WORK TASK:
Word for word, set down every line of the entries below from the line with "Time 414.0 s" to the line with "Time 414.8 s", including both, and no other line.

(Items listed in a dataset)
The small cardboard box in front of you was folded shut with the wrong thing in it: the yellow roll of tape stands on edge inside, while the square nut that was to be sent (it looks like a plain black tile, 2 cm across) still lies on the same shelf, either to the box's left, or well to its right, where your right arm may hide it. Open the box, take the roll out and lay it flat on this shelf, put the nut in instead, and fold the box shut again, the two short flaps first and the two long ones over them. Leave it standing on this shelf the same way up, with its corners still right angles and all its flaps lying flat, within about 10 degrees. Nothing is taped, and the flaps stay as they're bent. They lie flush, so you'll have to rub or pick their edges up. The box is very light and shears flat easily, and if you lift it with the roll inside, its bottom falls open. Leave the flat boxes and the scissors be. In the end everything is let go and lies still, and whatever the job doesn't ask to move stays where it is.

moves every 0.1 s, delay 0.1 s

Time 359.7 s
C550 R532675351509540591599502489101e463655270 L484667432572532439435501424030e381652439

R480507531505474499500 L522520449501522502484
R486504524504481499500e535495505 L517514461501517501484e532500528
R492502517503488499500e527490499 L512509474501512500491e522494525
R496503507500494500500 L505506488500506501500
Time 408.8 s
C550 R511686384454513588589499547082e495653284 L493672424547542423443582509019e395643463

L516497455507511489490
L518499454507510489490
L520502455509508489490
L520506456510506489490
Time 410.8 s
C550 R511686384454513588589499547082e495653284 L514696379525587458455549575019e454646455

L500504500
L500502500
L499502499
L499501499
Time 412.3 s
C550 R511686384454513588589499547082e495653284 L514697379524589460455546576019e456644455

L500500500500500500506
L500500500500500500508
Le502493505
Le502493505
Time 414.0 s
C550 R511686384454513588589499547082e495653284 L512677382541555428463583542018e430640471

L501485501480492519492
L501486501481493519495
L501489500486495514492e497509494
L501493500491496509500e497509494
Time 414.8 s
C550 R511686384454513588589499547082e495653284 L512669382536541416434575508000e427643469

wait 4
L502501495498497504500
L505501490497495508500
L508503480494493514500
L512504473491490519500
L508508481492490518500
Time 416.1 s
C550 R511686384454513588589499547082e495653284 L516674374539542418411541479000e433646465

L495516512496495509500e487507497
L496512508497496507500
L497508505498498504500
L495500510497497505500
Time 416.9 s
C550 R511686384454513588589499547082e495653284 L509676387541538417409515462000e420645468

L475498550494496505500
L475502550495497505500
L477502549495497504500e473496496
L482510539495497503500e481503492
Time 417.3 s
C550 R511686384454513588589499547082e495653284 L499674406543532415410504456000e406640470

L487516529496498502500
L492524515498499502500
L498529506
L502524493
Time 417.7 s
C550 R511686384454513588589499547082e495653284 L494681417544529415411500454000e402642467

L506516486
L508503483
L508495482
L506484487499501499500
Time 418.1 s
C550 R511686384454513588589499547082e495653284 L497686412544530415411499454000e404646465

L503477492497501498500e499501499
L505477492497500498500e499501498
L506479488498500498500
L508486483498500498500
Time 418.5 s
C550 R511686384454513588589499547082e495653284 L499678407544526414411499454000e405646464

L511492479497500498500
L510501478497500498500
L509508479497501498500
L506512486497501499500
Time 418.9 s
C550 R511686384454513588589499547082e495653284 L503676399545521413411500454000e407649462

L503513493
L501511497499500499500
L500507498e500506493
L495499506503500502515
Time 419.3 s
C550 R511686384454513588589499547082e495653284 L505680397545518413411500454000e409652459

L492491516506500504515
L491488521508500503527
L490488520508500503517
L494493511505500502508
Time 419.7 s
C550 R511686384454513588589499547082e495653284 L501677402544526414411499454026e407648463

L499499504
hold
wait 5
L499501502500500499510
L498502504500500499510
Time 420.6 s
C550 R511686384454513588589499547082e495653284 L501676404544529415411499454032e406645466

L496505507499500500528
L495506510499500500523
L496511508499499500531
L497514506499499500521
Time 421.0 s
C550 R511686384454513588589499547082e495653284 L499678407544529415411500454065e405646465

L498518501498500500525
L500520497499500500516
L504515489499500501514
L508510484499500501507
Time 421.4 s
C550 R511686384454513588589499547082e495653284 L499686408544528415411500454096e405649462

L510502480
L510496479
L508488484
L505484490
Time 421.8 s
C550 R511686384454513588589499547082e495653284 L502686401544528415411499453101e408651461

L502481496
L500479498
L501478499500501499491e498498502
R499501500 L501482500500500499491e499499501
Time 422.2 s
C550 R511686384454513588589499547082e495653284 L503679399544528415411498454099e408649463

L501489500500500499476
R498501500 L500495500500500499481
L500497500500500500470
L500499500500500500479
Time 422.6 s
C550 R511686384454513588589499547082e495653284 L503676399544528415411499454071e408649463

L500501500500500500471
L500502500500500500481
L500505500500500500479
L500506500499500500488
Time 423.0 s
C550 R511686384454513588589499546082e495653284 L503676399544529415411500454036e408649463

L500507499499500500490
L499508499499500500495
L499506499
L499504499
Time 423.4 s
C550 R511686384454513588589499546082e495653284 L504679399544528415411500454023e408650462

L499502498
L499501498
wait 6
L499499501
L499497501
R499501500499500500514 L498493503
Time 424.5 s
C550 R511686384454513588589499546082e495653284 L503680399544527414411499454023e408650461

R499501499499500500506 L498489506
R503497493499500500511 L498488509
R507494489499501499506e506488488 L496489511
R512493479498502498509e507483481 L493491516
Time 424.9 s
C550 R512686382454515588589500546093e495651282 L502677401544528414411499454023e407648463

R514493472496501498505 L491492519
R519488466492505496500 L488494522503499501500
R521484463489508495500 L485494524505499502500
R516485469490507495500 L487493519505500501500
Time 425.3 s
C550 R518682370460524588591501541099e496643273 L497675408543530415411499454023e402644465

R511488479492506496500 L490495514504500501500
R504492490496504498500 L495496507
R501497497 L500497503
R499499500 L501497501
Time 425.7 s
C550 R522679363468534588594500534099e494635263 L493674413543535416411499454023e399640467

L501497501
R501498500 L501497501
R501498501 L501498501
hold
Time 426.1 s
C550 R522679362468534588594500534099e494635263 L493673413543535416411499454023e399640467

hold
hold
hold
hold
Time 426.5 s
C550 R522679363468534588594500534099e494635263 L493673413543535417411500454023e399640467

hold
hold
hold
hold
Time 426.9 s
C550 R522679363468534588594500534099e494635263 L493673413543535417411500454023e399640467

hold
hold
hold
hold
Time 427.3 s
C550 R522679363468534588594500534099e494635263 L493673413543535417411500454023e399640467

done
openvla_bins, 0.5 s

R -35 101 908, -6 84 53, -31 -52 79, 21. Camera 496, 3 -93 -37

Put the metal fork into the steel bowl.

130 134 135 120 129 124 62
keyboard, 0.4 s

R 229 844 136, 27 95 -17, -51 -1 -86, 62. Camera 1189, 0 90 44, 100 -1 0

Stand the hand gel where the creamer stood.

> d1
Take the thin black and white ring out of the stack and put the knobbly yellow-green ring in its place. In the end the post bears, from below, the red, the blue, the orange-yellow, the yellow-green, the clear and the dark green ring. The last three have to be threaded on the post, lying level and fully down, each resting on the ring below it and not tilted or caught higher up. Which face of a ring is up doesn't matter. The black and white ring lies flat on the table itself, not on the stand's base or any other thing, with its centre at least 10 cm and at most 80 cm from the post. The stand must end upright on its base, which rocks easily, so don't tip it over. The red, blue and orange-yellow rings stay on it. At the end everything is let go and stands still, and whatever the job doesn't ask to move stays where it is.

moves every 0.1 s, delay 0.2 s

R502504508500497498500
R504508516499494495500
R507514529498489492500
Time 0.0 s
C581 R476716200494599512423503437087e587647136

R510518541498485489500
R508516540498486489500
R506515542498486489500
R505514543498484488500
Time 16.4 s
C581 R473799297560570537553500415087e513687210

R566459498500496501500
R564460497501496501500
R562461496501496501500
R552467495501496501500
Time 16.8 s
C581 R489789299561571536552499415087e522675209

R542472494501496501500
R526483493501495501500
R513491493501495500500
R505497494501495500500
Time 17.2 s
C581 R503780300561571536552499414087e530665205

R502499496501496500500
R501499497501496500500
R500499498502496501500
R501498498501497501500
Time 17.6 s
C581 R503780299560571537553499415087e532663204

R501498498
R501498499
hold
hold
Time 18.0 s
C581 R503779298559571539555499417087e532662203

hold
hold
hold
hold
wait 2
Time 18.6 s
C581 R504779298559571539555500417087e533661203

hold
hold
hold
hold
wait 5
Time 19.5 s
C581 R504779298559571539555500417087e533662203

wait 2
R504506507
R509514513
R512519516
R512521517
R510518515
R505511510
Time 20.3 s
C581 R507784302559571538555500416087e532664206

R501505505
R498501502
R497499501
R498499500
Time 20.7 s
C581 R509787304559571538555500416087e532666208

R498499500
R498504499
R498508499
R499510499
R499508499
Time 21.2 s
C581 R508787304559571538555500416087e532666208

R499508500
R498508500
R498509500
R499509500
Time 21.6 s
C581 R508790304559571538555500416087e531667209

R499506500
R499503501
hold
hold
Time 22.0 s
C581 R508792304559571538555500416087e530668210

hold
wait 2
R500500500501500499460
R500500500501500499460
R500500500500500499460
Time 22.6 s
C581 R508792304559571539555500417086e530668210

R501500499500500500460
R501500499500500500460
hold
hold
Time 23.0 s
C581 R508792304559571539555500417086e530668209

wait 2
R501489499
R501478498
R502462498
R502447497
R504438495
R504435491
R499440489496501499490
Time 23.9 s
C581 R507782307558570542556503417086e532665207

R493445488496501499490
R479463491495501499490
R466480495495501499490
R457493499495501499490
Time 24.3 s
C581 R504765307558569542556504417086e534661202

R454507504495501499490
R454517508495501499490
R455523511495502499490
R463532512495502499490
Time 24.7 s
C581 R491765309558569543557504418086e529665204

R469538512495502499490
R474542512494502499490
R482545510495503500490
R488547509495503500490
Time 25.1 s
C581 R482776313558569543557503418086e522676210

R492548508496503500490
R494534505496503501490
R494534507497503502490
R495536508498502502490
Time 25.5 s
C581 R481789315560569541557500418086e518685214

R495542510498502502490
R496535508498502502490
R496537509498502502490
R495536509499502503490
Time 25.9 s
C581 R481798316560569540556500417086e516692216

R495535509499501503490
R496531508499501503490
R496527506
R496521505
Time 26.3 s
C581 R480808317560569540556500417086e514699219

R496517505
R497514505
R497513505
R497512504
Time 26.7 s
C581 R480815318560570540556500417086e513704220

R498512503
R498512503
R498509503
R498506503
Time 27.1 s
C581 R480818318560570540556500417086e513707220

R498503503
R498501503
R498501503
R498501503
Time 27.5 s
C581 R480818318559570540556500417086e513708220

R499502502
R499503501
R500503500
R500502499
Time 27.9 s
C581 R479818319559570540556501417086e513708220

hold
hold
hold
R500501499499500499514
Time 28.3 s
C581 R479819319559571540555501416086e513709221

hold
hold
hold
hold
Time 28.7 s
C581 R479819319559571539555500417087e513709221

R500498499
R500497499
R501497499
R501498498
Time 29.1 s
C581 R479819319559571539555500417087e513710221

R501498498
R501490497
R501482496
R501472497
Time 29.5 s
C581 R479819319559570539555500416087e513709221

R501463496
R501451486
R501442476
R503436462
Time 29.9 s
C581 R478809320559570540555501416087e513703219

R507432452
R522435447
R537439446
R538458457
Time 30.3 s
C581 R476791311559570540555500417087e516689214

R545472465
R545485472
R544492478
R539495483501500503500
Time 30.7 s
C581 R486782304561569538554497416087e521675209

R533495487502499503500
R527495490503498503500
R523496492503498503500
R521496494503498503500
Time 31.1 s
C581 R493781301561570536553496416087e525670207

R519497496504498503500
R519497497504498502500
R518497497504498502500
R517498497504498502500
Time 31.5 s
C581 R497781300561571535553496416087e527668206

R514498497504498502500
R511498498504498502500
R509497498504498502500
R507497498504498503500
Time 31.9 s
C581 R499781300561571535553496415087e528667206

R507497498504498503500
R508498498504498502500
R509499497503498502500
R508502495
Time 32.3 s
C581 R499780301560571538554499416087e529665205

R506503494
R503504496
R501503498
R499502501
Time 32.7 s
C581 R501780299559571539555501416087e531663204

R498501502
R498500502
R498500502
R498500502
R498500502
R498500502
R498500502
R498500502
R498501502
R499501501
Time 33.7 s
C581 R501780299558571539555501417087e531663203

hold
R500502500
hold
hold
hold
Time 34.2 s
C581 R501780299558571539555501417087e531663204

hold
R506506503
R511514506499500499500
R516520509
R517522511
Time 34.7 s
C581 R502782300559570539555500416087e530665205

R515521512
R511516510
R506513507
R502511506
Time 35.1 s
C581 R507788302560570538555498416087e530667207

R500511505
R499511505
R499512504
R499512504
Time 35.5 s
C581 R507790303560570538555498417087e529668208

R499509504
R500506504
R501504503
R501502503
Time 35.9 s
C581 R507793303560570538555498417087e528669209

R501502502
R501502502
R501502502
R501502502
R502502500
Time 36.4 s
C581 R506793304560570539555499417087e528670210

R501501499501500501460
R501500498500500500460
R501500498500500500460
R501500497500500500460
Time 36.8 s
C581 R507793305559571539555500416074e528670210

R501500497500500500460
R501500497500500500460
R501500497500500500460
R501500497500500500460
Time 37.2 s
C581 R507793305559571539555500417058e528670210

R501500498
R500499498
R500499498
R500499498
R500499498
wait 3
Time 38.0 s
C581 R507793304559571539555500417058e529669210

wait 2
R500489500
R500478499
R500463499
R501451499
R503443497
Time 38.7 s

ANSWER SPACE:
Time 414.0 s
C550 R511686384454513588589499547082e495653284 L512677382541555428463583542018e430640471

L501485501480492519492
L501486501481493519495
L501489500486495514492e497509494
L501493500491496509500e497509494
Time 414.8 s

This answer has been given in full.